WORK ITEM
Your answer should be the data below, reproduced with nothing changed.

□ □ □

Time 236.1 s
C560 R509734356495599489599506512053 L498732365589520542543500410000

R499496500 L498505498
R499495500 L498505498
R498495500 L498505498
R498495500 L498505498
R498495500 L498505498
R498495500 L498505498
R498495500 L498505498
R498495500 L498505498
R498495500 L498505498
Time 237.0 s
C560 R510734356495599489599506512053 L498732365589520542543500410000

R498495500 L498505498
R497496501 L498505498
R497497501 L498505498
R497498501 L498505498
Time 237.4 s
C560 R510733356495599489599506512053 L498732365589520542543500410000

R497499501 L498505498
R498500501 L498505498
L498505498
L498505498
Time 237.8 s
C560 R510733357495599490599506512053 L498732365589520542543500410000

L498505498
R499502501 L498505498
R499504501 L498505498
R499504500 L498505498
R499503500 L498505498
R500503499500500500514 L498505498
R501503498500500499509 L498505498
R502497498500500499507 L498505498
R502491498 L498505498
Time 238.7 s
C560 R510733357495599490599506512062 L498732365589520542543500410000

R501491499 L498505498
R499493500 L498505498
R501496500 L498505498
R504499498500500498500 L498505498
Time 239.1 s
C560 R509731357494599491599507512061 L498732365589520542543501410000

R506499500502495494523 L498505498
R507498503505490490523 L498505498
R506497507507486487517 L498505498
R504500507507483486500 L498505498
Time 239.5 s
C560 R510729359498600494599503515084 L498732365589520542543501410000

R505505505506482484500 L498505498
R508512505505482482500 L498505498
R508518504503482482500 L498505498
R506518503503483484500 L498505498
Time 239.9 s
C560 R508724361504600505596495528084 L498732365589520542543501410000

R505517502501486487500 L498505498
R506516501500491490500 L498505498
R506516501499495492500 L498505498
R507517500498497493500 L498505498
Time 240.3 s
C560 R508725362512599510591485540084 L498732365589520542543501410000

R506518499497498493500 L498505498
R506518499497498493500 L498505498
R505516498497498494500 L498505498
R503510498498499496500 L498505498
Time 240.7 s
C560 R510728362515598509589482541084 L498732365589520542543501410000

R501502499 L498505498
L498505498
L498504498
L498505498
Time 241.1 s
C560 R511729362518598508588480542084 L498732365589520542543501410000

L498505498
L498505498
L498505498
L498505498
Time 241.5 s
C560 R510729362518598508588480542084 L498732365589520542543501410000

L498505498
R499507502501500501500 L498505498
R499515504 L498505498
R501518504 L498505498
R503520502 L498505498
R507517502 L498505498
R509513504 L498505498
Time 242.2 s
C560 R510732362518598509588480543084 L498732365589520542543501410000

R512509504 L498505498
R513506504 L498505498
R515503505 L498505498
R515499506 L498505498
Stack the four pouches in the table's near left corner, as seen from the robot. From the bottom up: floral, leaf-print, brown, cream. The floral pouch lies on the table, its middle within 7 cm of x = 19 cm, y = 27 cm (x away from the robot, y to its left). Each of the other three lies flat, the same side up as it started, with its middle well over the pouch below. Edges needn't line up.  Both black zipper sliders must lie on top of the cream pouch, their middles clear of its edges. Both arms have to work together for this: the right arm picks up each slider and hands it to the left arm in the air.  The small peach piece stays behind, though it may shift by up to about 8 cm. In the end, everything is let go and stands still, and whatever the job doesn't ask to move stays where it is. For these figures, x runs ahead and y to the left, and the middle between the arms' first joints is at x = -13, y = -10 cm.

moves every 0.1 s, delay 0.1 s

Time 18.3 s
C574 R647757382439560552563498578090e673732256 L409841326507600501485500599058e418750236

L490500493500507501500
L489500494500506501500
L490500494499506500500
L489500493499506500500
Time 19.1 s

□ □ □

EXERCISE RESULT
Time 236.1 s
C560 R509734356495599489599506512053 L498732365589520542543500410000

R499496500 L498505498
R499495500 L498505498
R498495500 L498505498
R498495500 L498505498
R498495500 L498505498
R498495500 L498505498
R498495500 L498505498
R498495500 L498505498
R498495500 L498505498
Time 237.0 s
C560 R510734356495599489599506512053 L498732365589520542543500410000

R498495500 L498505498
R497496501 L498505498
R497497501 L498505498
R497498501 L498505498
Time 237.4 s
C560 R510733356495599489599506512053 L498732365589520542543500410000

R497499501 L498505498
R498500501 L498505498
L498505498
L498505498
Time 237.8 s
C560 R510733357495599490599506512053 L498732365589520542543500410000

L498505498
R499502501 L498505498
R499504501 L498505498
R499504500 L498505498
R499503500 L498505498
R500503499500500500514 L498505498
R501503498500500499509 L498505498
R502497498500500499507 L498505498
R502491498 L498505498
Time 238.7 s
C560 R510733357495599490599506512062 L498732365589520542543500410000

R501491499 L498505498
R499493500 L498505498
R501496500 L498505498
R504499498500500498500 L498505498
Time 239.1 s
C560 R509731357494599491599507512061 L498732365589520542543501410000

R506499500502495494523 L498505498
R507498503505490490523 L498505498
R506497507507486487517 L498505498
R504500507507483486500 L498505498
Time 239.5 s
C560 R510729359498600494599503515084 L498732365589520542543501410000

R505505505506482484500 L498505498
R508512505505482482500 L498505498
R508518504503482482500 L498505498
R506518503503483484500 L498505498
Time 239.9 s
C560 R508724361504600505596495528084 L498732365589520542543501410000

R505517502501486487500 L498505498
R506516501500491490500 L498505498
R506516501499495492500 L498505498
R507517500498497493500 L498505498
Time 240.3 s
C560 R508725362512599510591485540084 L498732365589520542543501410000

R506518499497498493500 L498505498
R506518499497498493500 L498505498
R505516498497498494500 L498505498
R503510498498499496500 L498505498
Time 240.7 s
C560 R510728362515598509589482541084 L498732365589520542543501410000

R501502499 L498505498
L498505498
L498504498
L498505498
Time 241.1 s
C560 R511729362518598508588480542084 L498732365589520542543501410000

L498505498
L498505498
L498505498
L498505498
Time 241.5 s
C560 R510729362518598508588480542084 L498732365589520542543501410000

L498505498
R499507502501500501500 L498505498
R499515504 L498505498
R501518504 L498505498
R503520502 L498505498
R507517502 L498505498
R509513504 L498505498
Time 242.2 s
C560 R510732362518598509588480543084 L498732365589520542543501410000

R512509504 L498505498
R513506504 L498505498
R515503505 L498505498
R515499506 L498505498
Stack the four pouches in the table's near left corner, as seen from the robot. From the bottom up: floral, leaf-print, brown, cream. The floral pouch lies on the table, its middle within 7 cm of x = 19 cm, y = 27 cm (x away from the robot, y to its left). Each of the other three lies flat, the same side up as it started, with its middle well over the pouch below. Edges needn't line up.  Both black zipper sliders must lie on top of the cream pouch, their middles clear of its edges. Both arms have to work together for this: the right arm picks up each slider and hands it to the left arm in the air.  The small peach piece stays behind, though it may shift by up to about 8 cm. In the end, everything is let go and stands still, and whatever the job doesn't ask to move stays where it is. For these figures, x runs ahead and y to the left, and the middle between the arms' first joints is at x = -13, y = -10 cm.

moves every 0.1 s, delay 0.1 s

Time 18.3 s
C574 R647757382439560552563498578090e673732256 L409841326507600501485500599058e418750236

L490500493500507501500
L489500494500506501500
L490500494499506500500
L489500493499506500500
Time 19.1 s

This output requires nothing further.